Eu sempre viajei muito a trabalho e, quando gostava de algum lugar, esperava as férias para voltar com a família. Hoje, eu e minha esposa, Beth, somos aposentados e podemos fazer a mala a qualquer momento. Mas a grana é mais curta e passamos a viajar mais de carro mesmo. Há dois anos, eu decidi fazer uma viagem de três meses, inspirado por influenciadores. Minha esposa ficava preocupada: 'Eles são jovens, não são idosos'. Mas que se dane. A minha geração chegou nessa idade com saúde. Eu sempre utilizei a internet para fazer meus roteiros de viagens, com liberdade e economia. Então foi assim. Planejei por mais de um ano, e em 2024, eu e ela viajamos de carro por 17 mil quilômetros, passando por Uruguai, Argentina, Chile e Paraguai. Minha filha chegou a nos encontrar por um mês, mas começamos e seguimos sem ela. Esse foi o passeio da minha vida. Tenho incentivado as pessoas de mais idade a viajar, seja no meu círculo social ou pelas redes do 'Canal Altas Aventuras'. Eu e a Beth fazemos muitas viagens de dois dias pelos arredores e uma vez por ano uma viagem longa.

'Propósito é conhecer a vida fora do meu mundinho'

Leia o depoimento de Genilda Gomes, aposentada, de 73 anos:

De 2019 para cá, depois que minha mãe faleceu, eu passei a viajar muito mais. Também não tenho responsabilidade com filho agora. Então, seja com grupo de excursão ou por conta própria, eu vou. Neste ano, já fui para Sicília e Malta, na Europa, e São Luís do Maranhão. As viagens internacionais são sempre com a mesma agência de viagens. Exige um planejamento maior, às vezes leva anos. Eu entro em contato por Whatsapp, e a atendente compra para mim passagem e hospedagem. Mas para as viagens nacionais é questão de oportunidade. Numa conversa alguém pergunta se quero ir para algum lugar e eu aceito. Eu mesma faço as reservas pela internet às vezes. Vou com amigas, primas, casais, sempre um grupo diferente, todos com mais de 70 anos. São pessoas que gostam muito de viajar. O meu propósito é conhecer a vida fora do meu mundinho. Então a viagem tem que ter um pouco de tudo: visita ao centro histórico e natureza. A gente se reúne antes para organizar o roteiro e procura seguir depois. Em agosto vou para Salvador (BA) e já estou amadurecendo a ideia de no futuro ir ao Marrocos.

Setor ainda não está preparado

A população com mais de 50 anos já representa 61 milhões de brasileiros, 28% da população. E deve fazer do Brasil o sexto país mais velho do mundo até 2050. Mas, mesmo com tanta importância para o turismo, 74% dos idosos com 60 anos ou mais não sentem que as experiências de viagem são pensadas para a idade deles.
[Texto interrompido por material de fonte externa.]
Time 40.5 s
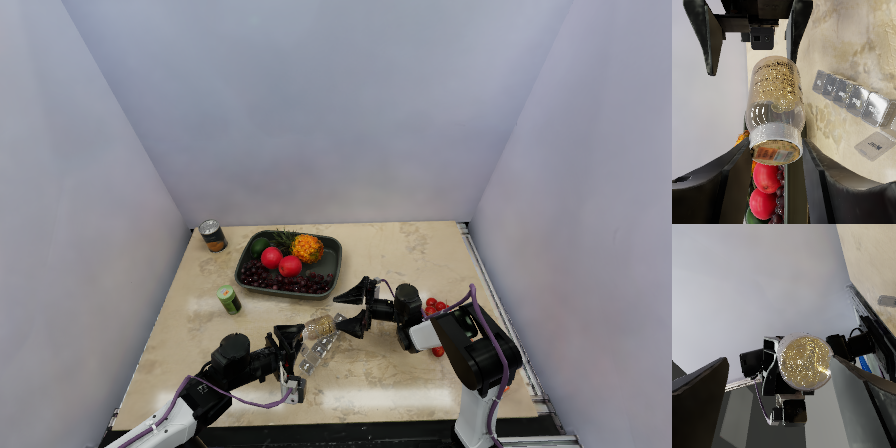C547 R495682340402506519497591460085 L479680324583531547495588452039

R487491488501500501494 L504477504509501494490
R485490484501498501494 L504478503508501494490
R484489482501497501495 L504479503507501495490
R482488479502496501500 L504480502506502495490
A pesquisa mostra que os idosos não estão longe da tecnologia: 64% usam aplicativos de viagem para pesquisar destinos e 25% já usam ferramentas de inteligência artificial, como o ChatGPT. Mas, no final, muitos preferem atendimento humano. E encontram dificuldades no serviço das empresas.

Em primeiro lugar, as equipes precisam ser treinadas para atender esse público, que exige mais atenção. Além disso, esses viajantes não querem mais ir para a praia e só olhar o mar. Eles sentem falta de experiências, como um passeio pela cidade ou uma aula de cerâmica. Mas quando as agências oferecem isso, a intensidade dos programas não corresponde à realidade deles. Eles precisam de mais calma e horários alternativos, avalia Cléia.